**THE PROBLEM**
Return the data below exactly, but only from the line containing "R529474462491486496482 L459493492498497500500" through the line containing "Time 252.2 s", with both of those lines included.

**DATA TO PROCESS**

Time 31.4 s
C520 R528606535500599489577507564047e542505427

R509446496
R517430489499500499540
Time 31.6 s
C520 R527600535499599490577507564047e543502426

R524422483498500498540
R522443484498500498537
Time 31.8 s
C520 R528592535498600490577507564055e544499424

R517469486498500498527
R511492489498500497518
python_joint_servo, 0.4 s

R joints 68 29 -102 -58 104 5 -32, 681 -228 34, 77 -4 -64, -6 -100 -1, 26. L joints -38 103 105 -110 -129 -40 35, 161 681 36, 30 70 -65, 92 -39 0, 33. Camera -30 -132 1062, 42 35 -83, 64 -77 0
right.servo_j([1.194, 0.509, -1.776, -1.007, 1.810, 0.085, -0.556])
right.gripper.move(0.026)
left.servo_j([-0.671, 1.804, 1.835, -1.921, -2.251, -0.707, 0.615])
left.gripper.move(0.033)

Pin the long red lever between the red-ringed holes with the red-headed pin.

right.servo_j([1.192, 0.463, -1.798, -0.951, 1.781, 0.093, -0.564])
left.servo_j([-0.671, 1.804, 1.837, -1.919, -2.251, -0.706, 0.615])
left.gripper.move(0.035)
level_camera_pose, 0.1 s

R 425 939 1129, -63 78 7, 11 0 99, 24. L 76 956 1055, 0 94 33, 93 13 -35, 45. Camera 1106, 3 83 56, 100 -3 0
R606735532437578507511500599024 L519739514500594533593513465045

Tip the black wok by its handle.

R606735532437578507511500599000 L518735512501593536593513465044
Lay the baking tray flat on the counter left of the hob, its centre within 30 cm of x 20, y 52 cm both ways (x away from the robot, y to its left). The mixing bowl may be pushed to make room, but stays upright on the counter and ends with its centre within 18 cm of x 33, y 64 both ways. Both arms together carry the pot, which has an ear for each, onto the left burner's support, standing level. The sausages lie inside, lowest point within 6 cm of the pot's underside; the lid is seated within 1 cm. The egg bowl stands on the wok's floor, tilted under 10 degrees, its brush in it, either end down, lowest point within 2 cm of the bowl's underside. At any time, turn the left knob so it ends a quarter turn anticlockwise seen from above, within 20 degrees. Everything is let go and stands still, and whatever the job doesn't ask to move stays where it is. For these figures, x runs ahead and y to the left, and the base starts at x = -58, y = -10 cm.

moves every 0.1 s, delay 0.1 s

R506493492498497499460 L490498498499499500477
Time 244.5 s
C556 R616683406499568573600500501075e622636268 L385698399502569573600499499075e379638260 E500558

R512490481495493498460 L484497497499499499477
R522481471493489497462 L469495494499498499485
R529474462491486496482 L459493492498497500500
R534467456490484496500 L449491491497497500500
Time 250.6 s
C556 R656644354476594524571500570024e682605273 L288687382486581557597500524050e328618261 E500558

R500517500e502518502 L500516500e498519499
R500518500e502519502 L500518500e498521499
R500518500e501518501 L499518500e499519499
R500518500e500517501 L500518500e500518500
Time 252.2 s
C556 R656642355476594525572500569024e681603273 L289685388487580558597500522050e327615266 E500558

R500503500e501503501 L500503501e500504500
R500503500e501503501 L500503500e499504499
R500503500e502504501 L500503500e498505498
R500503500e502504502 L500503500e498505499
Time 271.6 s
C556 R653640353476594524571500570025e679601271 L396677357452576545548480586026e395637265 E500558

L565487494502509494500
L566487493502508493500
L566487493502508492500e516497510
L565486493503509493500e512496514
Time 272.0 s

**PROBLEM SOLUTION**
R529474462491486496482 L459493492498497500500
R534467456490484496500 L449491491497497500500
Time 250.6 s
C556 R656644354476594524571500570024e682605273 L288687382486581557597500524050e328618261 E500558

R500517500e502518502 L500516500e498519499
R500518500e502519502 L500518500e498521499
R500518500e501518501 L499518500e499519499
R500518500e500517501 L500518500e500518500
Time 252.2 s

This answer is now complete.